When things become more serious for Stede and his crew as they are nearly betrayed and killed, a turning point begins to emerge in his arc. This was primarily due to the introduction of Blackbeard who saves them at the last moment and settles for a time aboard their ship. Blackbeard, tired of his life as a legendary criminal, is fascinated by Stede’s aristocratic tastes and impracticalities as they are something “different” and “fun.” This very innocent, silly reasoning that runs both ways for the two is endearing. 

Most importantly, the queer characters are not the butt of jokes because of their identities, rather their highly disparate, eccentric personalities are the center of the humor. This is especially true of Stede and Blackbeard, who are amusing because of their ignorance and childish fascination with the other’s lifestyle, not because they are not straight. Being gay is not implicitly associated with the failures these men have experienced nor their (somewhat significant) character flaws. Instead, their meeting is what helps them begin to find a way through their somewhat dramatic version of a midlife crisis. 

The show tackles masculinity in the context of the literary concepts of pirates and gentlemen, meaning that Blackbeard, a more masculine character, being gay defies older conventions about, as director David Jenkins stated, “what it means to be a man.” Blackbeard and Stede themselves are also very enjoyable on screen together, with decent chemistry and a stronger presence in the plot than Stede alone. 

The humor of the show overall, however, can be hit-or-miss. The crew members, though enjoyable, don’t rouse many hardy laughs. The show shines most in terms of its humor in its subtle criticism of the European wealthy. Beyond the overt clichés seen with Stede himself, the show features naval officers and aristocrats from Britain, France, and Spain. The narrative deliberately pokes fun at the uptight, rude nature of some of these characters, especially contrasting them with the more innocent and endearing nature of some of the crew members. There are references to racist comments and colonization such as in episode three, where light-skinned (European) visitors are captured on an island and are put on trial by its indigenous population. In this way, a pirate ship is ironically far more tolerant and diverse than the historical Europeans being robbed by them. 

Even after being discovered as a woman in disguise, Jim makes it clear to the crew that they would still prefer to be called Jim, even as they present more openly as a biological female. None of the crew takes an issue with this.

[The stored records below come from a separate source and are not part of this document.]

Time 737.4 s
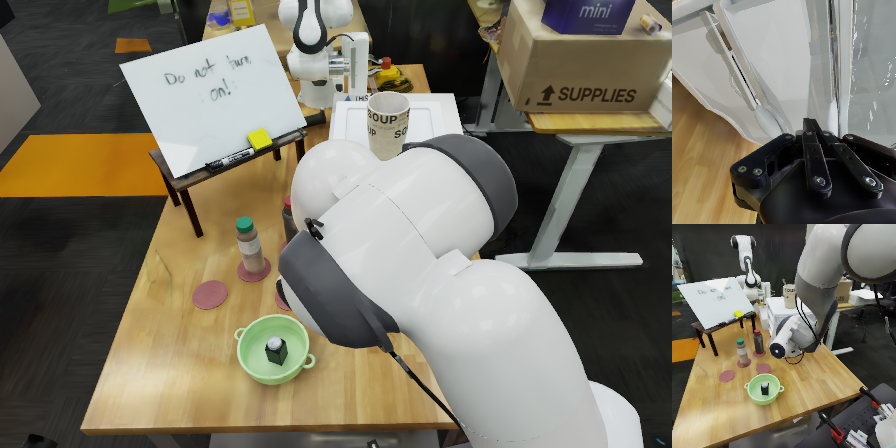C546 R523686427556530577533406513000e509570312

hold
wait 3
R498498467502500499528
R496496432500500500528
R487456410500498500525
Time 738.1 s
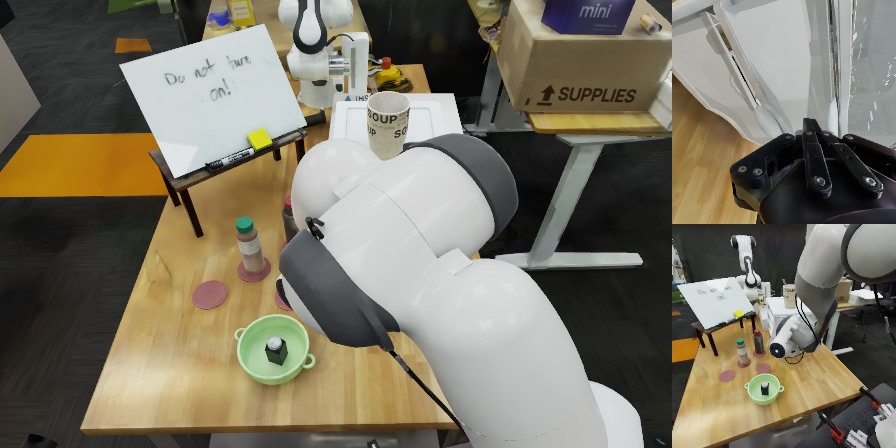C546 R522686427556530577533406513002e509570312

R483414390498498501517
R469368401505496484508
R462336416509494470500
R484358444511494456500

This is a show that does not take itself too seriously, but still portrays many significant, real-world themes. The last episode of season 1, aired on March 24, canonized the romantic relationship between Blackbeard and Stede, much to the surprise of fans. Seeing respectful LGBTQ+ representation in a comedy show especially is heartwarming. But regardless of how one identifies, this show is worth a watch particularly for those who enjoy ensemble cast or outlandishly comedic adventures.